Фон Риттер извлек из кармана брюк необъятных размеров носовой платок и, как всегда, когда ему требовалась пауза для раздумий, долго, почти с ритуальной медлительностью, стал протирать свою шлемоподобную лысину.
Дело не в подготовленности «Регенвурмлагеря» к ведению партизанских действий или в способности его принять полноценный боевой гарнизон, понял комендант.
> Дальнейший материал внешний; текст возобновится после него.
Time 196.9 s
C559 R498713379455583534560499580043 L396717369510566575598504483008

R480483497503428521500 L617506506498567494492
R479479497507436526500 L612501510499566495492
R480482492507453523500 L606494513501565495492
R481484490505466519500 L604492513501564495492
Все намного сложнее, и как бы… изысканнее.
Из документов, доставшийся ему в наследство от Овербека, а также из рассказов самого штандартенфюрера, комендант знал, что впервые в «Регенвурмлагерь» фюрер наведался в 37-м году, почти через три года после того, как здесь были возобновлены активные работы по строительству «СС-Франконии»
[11]. Именно тогда, по приказу Гитлера, из казны были выделены огромные средства, а также утвержден новый план строительства самого этого подземного города СС, с двадцатью двумя подземными станциями узкоколейки, мощной гидроэлектростанцией, складами, госпиталем и системой его наземной обороны.
Понятно, что теперь, как и во время второго своего приезда, фюрер тоже поинтересуется тем, как идет усовершенствование лагеря. Но времена уже не те. Поэтому фон Риттеру казалось, что на самом деле фюрер прибывает сюда не для инспекционной поездки. Просто ему опять хочется побывать в Черном Каньоне, чтобы остаться там наедине с Фризским Чудовищем. Причем и каньон и чудовище нужны были ему в роли своеобразных аккумуляторов, для какой-то внутренней энергетической подпитки.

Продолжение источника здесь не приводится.